I have a script that runs 24/7 and is sometimes killed by the system-reboot. One portion of the scripts collects bins from pastebin[.]com with certain contents and the other one exports them to remote rest endpoint. The part where I collect bins sends a lot of requests and never bumps into the issues with HTTPConnectionPool, while the other part tends to run into it pretty quickly despite the fact it sends request much less often.

I have following code with retry-logic, so I ensure the bin gets exported to remote

def send_export_request(self, payload):
    while True:
        success = False
        try:
            self.session.post(self.collector, data=payload, timeout=10)
            success = True
        except requests.exceptions.RequestException as e:
            self.logger.log_error("RequestException ocurred when storing paste %s: %s" % (payload['key'], e))

        if success:
            break

        self.logger.log("Retrying to store the paste...")
        self.session.close()
        self.session = requests.session()
        sleep(2)

Of course self.session is initialized in constructor to requests.session().
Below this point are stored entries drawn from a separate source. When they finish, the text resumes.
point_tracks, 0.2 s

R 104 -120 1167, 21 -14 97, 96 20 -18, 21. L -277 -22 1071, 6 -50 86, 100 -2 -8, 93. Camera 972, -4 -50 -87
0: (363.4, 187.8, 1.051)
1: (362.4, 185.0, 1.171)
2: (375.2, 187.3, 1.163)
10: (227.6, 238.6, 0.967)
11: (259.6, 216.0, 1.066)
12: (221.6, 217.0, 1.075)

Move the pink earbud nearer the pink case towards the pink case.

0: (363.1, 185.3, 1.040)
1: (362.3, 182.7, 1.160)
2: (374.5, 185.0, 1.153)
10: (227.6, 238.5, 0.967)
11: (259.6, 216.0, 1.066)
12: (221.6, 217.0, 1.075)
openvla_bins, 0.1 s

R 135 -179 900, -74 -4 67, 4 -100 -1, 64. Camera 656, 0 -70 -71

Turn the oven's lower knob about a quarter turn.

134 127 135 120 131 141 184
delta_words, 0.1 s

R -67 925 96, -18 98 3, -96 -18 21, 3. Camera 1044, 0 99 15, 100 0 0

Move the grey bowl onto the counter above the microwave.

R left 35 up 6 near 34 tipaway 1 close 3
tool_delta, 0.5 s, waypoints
What eventually always happens (the amount of time differs from case to case, but it always happens under 24 hours) is that the following exception is raised:

HTTPConnectionPool(host='www.[redacted].com', port=80): Read timed out. (read timeout=10)

And the code goes into the loop, always raising this exception, logging it, waiting 2 seconds, trying again, raising the exception and so on and so forth. It never recovers, unless I kill the script and run it again. I searched a lot, tried originally the code without a session (just post requests), then added the session and finally tried creating new session before retrying. None of that works. What am I missing?


Solution

  • No wonder no one knew where the issue lies. I will answer this question to shed some light on what the problem was.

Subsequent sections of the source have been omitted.